As many organizations face the challenges of moving their data to the cloud, for many, major code changes and cost increases are top concerns.

HSDS is a REST-based solution for reading and writing complex binary data formats within object-based storage environments such as the Cloud. Developed to make large datasets accessible in a manner that’s both fast and cost-effective, HSDS stores HDF5 file using a sharded data schema, but provides the functionality traditionally offered by the HDF5 library as accessible by any HTTP client. HSDS is open source software, licensed under the Apache License 2.0. Managed HSDS products, support, and consulting is offered through HDF Group’s Kita Data Products & Solutions.

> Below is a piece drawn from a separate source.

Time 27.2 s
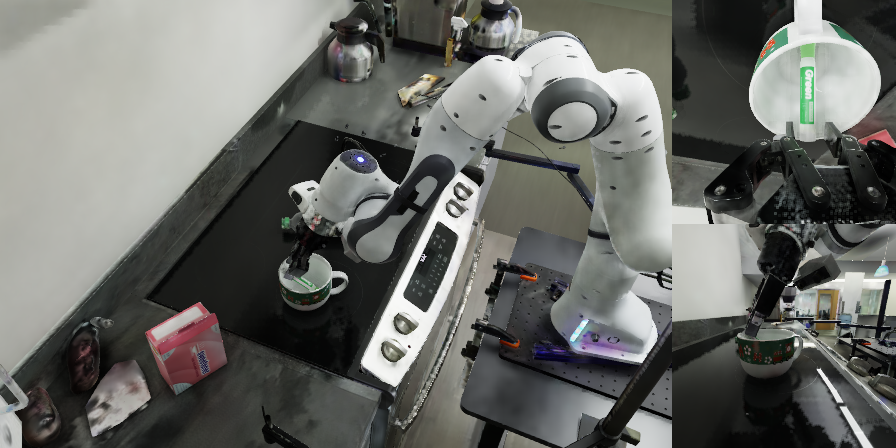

Kita Data Products & Solutions provide users turnkey implementations of HSDS and customized training, support, and consulting. Our experts can provide guidance and assistance from early adoption of HSDS to implementing and deploying enterprise solutions. We can help you ensure project success and avoid missteps so you can quickly overcome your unique data challenges. Contact us to learn more.

Why use HSDS?

The benefits of the Highly Scalable Data Service (HSDS) extend over almost every need organizations have for their data, regardless of file format:

HSDS Benefits Details
Scalability
  • Store petabytes of data
  • Scale across multiple servers
  • Dynamically change the number of server nodes to meet client demands
Performance
  • Leverage smart data caching to accelerate object storage queries
  • Process single requests in parallel on the server
  • Run existing HDF5 applications faster by utilizing the automatic parallelization features of HSDS
Concurrency
  • Supports multiple writers/multiple readers (even to the same file)
  • Support simultaneous use from thousands of clients
  • Applications can use multithreading
Simplicity
  • Deploy with one-click
  • Access only the HDF5 data you need
  • Work with your cloud provider of choice
Compatibility
  • Rapidly shift large HDF5 files, applications, and infrastructure to the cloud
  • Compatible with any HDF5 based data (e.g. NetCDF4, Energistics, etc.)
  • Existing applications can use HSDS with minimal changes (HDF5 API and Python h5py API compatibility)
Security
  • HTTP and HTTPs supported
  • Clients don’t need access to cloud storage
  • Role Base Access control (RBAC) can be used to easily manage group access
  • Access Control Lists (ACLs) enable control on which users have access to individual data files
Reliability
  • Multiple copies of each object are stored (no danger of data being lost)
  • Object updates are atomic, so no danger of files being corrupted
Portability
  • Use “AWS S3”, “Azure Blob”, “OpenIO”, or Posix storage
  • Docker, Kubernetes, Azure managed Kubernetes (AKS), AWS Kubernetes (EKS), and DC/OS container management systems are all supported
  • Move between on-prem deployments to the cloud without needing any application code changes
Cost
  • Uses lost cost AWS S3 storage (or other object storage systems)
  • Use GZIP or BLOSC compression to reduce storage costs
  • No proprietary software required

How does HSDS work?

HSDS is implemented as a set of containers where the number of containers can be scaled up or down based on the desired performance and expected number of clients. The containers can either be run on a single server (using Docker) or run across a cluster using Kubernetes. The architecture of HSDS, explained in detail below.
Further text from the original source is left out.